The included dataset wals
takes a somewhat sensible selection from the complete WALS data. It excludes attributes ("features" in WALS-parlance) that are definitially duplicates of others (3, 25, 95, 96, 97), those attributes that only list languages that are incompatible with other attributes (132, 133, 134, 135, 139, 140, 141, 142), and the ‘additional’ attributes that are marked as ‘B’ through ‘Z’. Further, it removes those languages that do not have any data left after removing those attributes. The result is a dataset with 2566 languages and 131 attributes.
Usage
data(wals)
Format
A list with two dataframes:
data
the actual WALS data. The object
wals$data
contains a dataframe with data from 2566 languages on 131 different attributes. The column names identify the WALS features. For details about these features, see https://wals.info/chaptermeta
some metadata for the languages. The object
wals$meta
contains a dataframe with some limited meta-information about these 2566 languages.

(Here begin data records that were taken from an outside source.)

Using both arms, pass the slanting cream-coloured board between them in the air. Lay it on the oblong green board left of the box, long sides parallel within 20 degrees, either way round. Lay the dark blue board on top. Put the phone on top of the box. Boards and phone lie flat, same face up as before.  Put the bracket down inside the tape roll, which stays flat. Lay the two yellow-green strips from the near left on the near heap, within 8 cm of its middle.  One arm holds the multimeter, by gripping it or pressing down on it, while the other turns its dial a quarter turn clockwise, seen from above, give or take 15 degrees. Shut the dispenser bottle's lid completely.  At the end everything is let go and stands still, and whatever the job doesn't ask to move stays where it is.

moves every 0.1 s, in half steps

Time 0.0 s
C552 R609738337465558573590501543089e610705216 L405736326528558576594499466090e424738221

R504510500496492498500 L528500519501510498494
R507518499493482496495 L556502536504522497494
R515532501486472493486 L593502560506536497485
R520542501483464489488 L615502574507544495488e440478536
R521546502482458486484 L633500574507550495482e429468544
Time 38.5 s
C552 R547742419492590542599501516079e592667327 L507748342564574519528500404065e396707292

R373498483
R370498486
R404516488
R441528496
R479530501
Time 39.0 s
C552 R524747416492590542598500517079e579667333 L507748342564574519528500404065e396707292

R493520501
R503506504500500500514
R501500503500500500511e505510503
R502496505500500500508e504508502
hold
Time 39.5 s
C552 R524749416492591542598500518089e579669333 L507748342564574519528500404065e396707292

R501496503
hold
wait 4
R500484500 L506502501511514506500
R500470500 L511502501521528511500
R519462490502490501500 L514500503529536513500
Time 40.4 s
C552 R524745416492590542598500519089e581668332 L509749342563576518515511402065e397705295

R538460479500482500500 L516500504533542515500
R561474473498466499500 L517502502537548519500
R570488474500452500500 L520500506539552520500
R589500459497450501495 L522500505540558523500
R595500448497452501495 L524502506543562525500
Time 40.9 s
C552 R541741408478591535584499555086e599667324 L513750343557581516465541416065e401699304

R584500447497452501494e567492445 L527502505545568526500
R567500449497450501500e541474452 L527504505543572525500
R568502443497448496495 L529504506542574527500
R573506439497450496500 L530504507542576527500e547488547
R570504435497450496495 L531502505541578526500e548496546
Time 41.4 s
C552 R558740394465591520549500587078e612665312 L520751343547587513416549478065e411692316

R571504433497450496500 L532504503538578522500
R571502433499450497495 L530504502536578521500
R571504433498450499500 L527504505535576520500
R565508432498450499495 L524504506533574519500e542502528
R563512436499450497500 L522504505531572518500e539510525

The three-letter WALS-codes are used as rownames in both dataframes. Further, the object wals$meta
contains the following variables.
name
a character vector giving a name for each language
genus
a factor with 522 levels with the genera according to M. Dryer
family
a factor with 215 levels with the families according to M. Dryer
longitude
a numeric vector with geo coordinates for all languages
latitude
a numeric vector with geo coordinates for all languages
Details
All details about the meaning of the variables and much more meta-information is available at https://wals.info.
Source
The current data was downloaded from https://wals.info in May 2014. The data is licensed as https://creativecommons.org/licenses/by-nc-nd/2.0/de/deed.en. Some minor corrections on the metadata have been performed (naming of variables, addition of missing coordinates).
References
Dryer, Matthew S. & Haspelmath, Martin (eds.) 2013. The World Atlas of Language Structures Online. Leipzig: Max Planck Institute for Evolutionary Anthropology. (Available online at https://wals.info, Accessed on 2013-11-14.)
Examples
data(wals)
# plot all locations of the WALS languages, looks like a world map
plot(wals$meta[,4:5])
# turn the large and mostly empty dataframe into sparse matrices
# recoding is nicely optimized and quick for this reasonably large dataset
# this works perfect as long as things stay within available RAM of the computer
system.time(
W <- splitTable(wals$data)
)
# as an aside: note that the recoding takes only about 30% of the space
as.numeric( object.size(W) / object.size(wals$data) )
# compute similarities (Chuprov's T, similar to Cramer's V)
# between all pairs of variables using sparse Matrix methods
system.time(sim <- sim.att(wals$data, method = "chuprov"))
# some structure visible
rownames(sim) <- colnames(wals$data)
plot(hclust(as.dist(1-sim), method = "ward"), cex = 0.5)